There is abundant evidence that the plasminogen activator system plays an important role in tissue repair,[27-30] including the liver, kidney, and skin. Previous studies have reported a retardation of liver regeneration in the uPA-deficient (uPA−/−) mice after liver injury.[28, 31] Shimizu et al. reported that an impaired activation of HGF after Fas-mediated massive hepatic apoptosis was associated with retarded liver regeneration in uPA−/− mice. Our results bridges and reconciles seemingly disparate observations independently made from HBV-transgenic[11, 12] and uPA−/− mice, and provides a rationale at the molecular level for the inhibition of liver regeneration.

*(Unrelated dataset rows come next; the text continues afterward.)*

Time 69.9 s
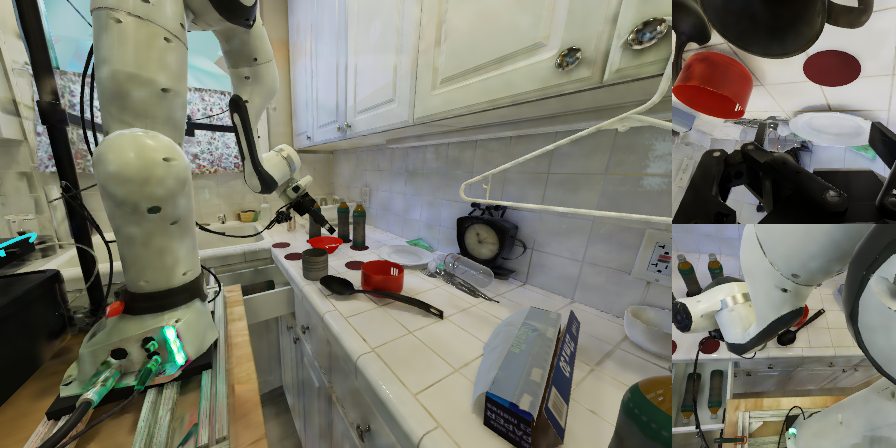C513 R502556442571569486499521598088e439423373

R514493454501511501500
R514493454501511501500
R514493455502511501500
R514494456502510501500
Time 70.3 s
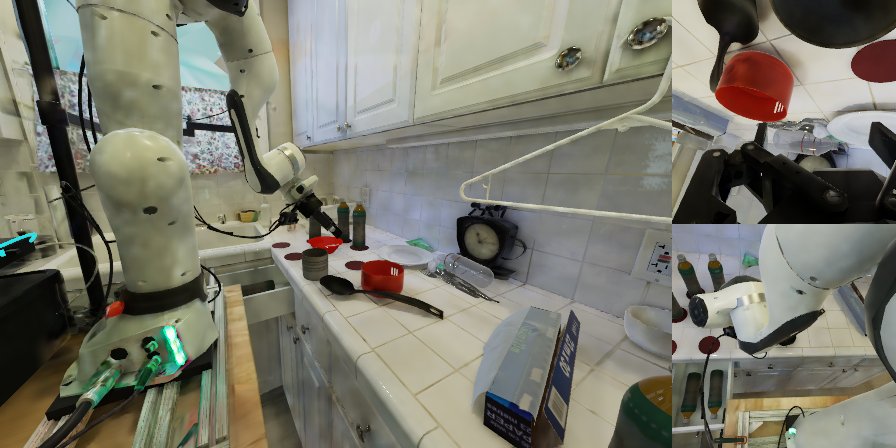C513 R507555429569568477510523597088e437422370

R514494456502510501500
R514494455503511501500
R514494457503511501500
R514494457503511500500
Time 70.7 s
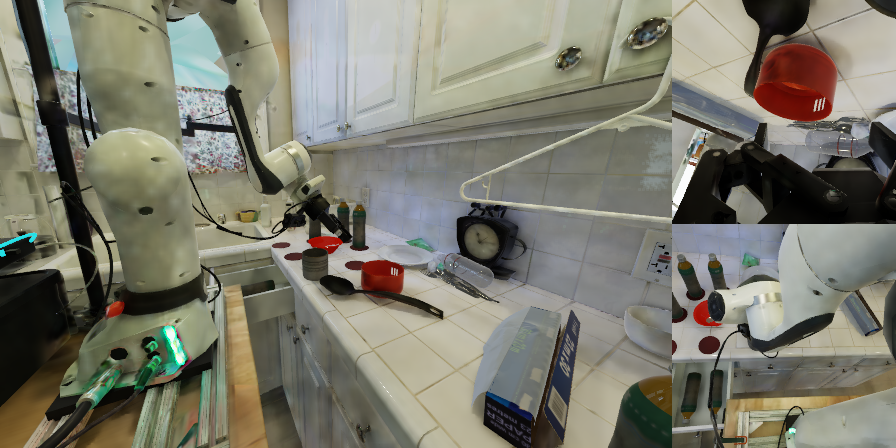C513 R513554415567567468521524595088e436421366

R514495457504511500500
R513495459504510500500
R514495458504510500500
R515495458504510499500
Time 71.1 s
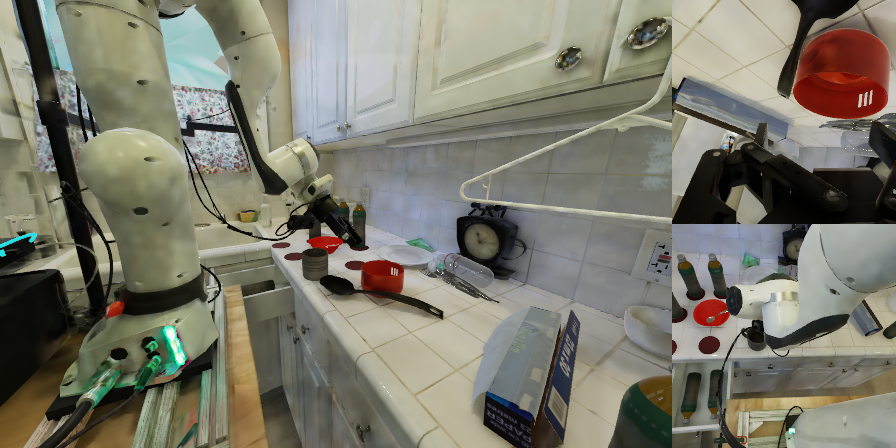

Recently, HBx has been shown to induce epigenetic regulation of both the host genes and its own viral cccDNA (covalently closed circular HBV DNA), which serves as a template for the transcription of all viral RNAs.[42-45] For instance, HBx expression increased the total DNMT activity by up-regulating DNMT1, DNMT3A1, and DNMT3A2 and selectively promoting regional hypermethylation of a specific tumor suppressor gene, insulin-like growth factor-3.43 Moreover, HBx activated the expression of DNMT1, which leads to inhibition of expression of tumor suppressor genes, such as p16INK4a and E-cadherin, by promoter hypermethylation. Interestingly, Zheng et al. have shown through ChIP experiments that HBx can interact directly with DNMT3A and histone deacetylase 1 (HDAC1) and recruit DNMT3A to the regulatory promoters of IL-4 receptor and metallothionein-1F and subsequently silences their transcription by de novo DNA methylation.
More recently, it was shown that HBx is recruited to the HBV minichromosome (a complex of cccDNA with histones and nonhistone viral and cellular proteins) and regulates the epigenetic control of cccDNA function and the eventual viral replication in HBV replicating cells. Here we further extend the HBx-mediated epigenetic target, the uPA promoter, where HBx recruits the DNA modifying enzyme facilitating the promoter hypermethylation and repression of transcription.
In conclusion, the HBx protein of HBV directly regulates the expression of the uPA gene in vitro and in vivo through epigenetic regulation by hypermethylation of the uPA promoter. As it is an essential enzyme for HGF activation, the down-regulation of uPA subsequently results in hypoactivation of pro-HGF, eventually hampering liver regeneration. The present report provides a molecular basis for the impairment of liver regeneration by HBV infection. Unraveling the molecular mechanisms underlying the dysregulation of liver regeneration by HBV infection will not only extend the understanding of pathophysiology of virus-mediated liver diseases, but ultimately provide new treatment options for patients with liver diseases.